Alors qu'il se trouve à Paris, quatre ans plus tard, on lui propose de réaliser Du Rififi chez les hommes, tiré d'un roman d'Auguste Le Breton, également auteur de Razzia sur la chnouf , réalisé par Henri Decoin la même année et de le Rouge est mis, paru en 1957 et signé Gilles Grangier.

A bien des égards, le film est unique en son genre.

Un peu comme l'envers de Deux hommes dans Manhattan de Melville, réalisé par un Français à New York, Du rififi chez les hommes offre une vision très américaine de Paris, par le choix des valeurs de plan et du montage.

D'autre part, il s'agit bel et bien d'un modèle du genre "film de casse". Dassin s'attarde longuement sur le braquage, sous tous les angles, insistant sur le professionnalisme des cambrioleurs et la minutie de leur tâche. On se régale à les voir à l'ouvrage comme dans le cercle rouge, de Melville, qu'il a probablement influencé, tout comme Thief de Michael Mann avec James Caan.

On retrouve aussi de la poésie dans cet océan de noirceur, notamment le plan du parapluie, dont Nadine Trintignant — qui travaillait sur le film — disait qu'il était "le passage préféré de Dassin".

De la poésie et de la beauté également, grâce notamment à Magali Noël, magnifique en chanteuse de cabaret, qui telle la Parque, annonce le destin funeste des protagonistes à travers sa chanson "le rififi". Littérarité quand tu nous tiens...

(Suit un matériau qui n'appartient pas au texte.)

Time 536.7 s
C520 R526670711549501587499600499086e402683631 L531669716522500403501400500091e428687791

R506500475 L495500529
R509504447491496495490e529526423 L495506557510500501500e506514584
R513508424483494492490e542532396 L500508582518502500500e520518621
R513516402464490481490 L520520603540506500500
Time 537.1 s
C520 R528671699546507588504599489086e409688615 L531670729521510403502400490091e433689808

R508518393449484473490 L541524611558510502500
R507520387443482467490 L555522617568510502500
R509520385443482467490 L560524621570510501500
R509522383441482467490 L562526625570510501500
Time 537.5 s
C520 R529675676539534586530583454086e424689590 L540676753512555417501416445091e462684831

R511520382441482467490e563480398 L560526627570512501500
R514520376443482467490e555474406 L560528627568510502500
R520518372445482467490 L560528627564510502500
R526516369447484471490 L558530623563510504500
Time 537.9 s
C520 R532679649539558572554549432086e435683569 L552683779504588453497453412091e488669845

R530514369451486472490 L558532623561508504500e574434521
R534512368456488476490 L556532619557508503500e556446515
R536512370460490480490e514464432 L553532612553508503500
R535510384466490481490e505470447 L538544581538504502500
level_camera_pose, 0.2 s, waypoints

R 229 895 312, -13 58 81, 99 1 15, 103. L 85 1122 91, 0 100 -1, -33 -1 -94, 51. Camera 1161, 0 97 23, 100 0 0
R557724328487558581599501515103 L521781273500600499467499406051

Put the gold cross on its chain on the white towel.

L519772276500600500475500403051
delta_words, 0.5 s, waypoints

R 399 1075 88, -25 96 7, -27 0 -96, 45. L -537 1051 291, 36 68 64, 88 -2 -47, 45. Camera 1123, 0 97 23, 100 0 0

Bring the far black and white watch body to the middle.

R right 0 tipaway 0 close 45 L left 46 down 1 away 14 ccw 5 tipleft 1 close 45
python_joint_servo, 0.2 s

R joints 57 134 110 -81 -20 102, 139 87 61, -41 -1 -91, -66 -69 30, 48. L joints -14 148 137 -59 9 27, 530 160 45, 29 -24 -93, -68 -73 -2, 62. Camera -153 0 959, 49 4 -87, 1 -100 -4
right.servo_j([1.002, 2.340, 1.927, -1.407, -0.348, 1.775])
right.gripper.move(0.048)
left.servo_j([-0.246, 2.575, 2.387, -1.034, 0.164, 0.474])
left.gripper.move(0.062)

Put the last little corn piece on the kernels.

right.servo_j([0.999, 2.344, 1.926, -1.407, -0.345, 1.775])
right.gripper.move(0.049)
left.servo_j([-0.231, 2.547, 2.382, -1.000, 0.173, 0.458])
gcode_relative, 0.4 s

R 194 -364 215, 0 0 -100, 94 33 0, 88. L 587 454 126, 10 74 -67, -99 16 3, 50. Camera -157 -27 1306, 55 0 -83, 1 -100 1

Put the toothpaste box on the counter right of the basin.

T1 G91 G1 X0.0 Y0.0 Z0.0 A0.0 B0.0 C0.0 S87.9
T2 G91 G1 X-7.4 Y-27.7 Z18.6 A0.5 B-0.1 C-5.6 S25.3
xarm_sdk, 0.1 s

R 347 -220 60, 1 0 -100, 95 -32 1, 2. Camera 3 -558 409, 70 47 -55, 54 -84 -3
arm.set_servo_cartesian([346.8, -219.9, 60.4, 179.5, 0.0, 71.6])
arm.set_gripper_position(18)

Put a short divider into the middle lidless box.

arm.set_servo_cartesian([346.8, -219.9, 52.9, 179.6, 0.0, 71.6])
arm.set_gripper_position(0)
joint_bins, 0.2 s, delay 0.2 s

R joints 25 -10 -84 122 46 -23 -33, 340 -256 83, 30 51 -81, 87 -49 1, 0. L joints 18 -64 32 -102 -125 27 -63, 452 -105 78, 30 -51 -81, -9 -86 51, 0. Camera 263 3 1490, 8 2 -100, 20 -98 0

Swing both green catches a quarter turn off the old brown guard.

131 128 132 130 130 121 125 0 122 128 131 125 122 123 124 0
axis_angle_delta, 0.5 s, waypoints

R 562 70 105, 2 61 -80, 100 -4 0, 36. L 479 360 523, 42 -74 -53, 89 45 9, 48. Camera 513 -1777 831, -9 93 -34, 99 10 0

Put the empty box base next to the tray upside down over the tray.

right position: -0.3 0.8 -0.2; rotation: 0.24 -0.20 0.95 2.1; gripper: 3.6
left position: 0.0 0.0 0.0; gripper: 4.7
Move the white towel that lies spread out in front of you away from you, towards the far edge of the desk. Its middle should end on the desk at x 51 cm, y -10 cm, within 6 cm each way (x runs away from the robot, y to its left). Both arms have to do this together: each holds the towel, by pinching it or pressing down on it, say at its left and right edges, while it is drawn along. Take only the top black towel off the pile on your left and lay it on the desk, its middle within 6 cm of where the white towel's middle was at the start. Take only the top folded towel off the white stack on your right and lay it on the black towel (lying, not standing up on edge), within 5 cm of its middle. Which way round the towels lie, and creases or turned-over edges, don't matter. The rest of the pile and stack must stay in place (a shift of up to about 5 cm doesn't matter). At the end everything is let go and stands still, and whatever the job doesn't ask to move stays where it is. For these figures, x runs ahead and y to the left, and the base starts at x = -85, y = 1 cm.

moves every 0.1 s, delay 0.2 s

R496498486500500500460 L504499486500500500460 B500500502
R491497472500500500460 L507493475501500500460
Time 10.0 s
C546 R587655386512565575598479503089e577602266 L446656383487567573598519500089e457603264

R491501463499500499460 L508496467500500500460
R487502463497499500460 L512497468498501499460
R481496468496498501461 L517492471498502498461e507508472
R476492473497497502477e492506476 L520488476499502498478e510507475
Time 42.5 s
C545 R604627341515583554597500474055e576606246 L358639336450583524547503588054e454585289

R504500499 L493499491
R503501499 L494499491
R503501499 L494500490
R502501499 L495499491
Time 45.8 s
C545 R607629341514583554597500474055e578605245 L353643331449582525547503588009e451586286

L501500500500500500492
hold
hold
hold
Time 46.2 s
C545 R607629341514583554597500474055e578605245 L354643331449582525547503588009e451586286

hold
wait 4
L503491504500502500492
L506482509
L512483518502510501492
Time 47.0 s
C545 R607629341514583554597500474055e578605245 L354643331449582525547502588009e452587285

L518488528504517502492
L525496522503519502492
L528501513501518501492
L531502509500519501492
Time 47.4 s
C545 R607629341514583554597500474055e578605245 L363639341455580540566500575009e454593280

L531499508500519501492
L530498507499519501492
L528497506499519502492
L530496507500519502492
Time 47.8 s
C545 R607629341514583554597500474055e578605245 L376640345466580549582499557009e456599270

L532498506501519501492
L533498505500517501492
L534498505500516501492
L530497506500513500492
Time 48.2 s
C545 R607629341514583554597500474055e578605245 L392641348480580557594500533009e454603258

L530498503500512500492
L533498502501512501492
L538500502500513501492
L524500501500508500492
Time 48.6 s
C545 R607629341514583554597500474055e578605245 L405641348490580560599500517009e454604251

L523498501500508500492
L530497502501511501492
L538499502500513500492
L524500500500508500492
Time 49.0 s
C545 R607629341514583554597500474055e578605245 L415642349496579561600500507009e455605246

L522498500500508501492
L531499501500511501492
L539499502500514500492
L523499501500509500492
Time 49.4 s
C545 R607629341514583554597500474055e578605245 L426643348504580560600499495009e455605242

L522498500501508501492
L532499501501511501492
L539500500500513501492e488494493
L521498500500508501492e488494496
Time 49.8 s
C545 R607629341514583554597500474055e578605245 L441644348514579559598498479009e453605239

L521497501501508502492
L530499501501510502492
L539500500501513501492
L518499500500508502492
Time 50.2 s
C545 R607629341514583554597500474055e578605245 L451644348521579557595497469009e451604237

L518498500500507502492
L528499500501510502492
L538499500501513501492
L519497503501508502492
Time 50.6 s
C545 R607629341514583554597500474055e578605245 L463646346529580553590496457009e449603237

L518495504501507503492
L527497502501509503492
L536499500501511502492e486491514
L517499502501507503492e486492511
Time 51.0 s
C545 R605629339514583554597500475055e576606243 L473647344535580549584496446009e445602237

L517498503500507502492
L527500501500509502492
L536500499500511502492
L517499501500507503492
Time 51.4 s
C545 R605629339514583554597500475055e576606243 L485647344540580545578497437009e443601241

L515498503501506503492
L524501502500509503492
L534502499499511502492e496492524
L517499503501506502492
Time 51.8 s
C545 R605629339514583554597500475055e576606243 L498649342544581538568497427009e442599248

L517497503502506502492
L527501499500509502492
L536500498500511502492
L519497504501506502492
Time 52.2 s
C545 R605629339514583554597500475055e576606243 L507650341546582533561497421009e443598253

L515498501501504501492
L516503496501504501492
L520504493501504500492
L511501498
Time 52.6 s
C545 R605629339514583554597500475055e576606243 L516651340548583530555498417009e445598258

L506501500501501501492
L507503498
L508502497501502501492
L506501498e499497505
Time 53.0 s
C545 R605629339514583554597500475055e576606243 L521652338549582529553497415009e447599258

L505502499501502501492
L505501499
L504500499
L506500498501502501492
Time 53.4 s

Ce film est décidément bon, très très très bon et vous tient en haleine tout du long. J'y ai personnellement beaucoup retrouvé l'ambiance de Asphalt Jungle, paru en 1950 et que j'ai déjà chroniqué, ici même : http://www.senscritique.com/film/Quand_la_ville_dort/critique/41418708

Regardez Du rififi chez les hommes, vous aurez l'impression de l'avoir déjà vu tellement il a influencé le genre.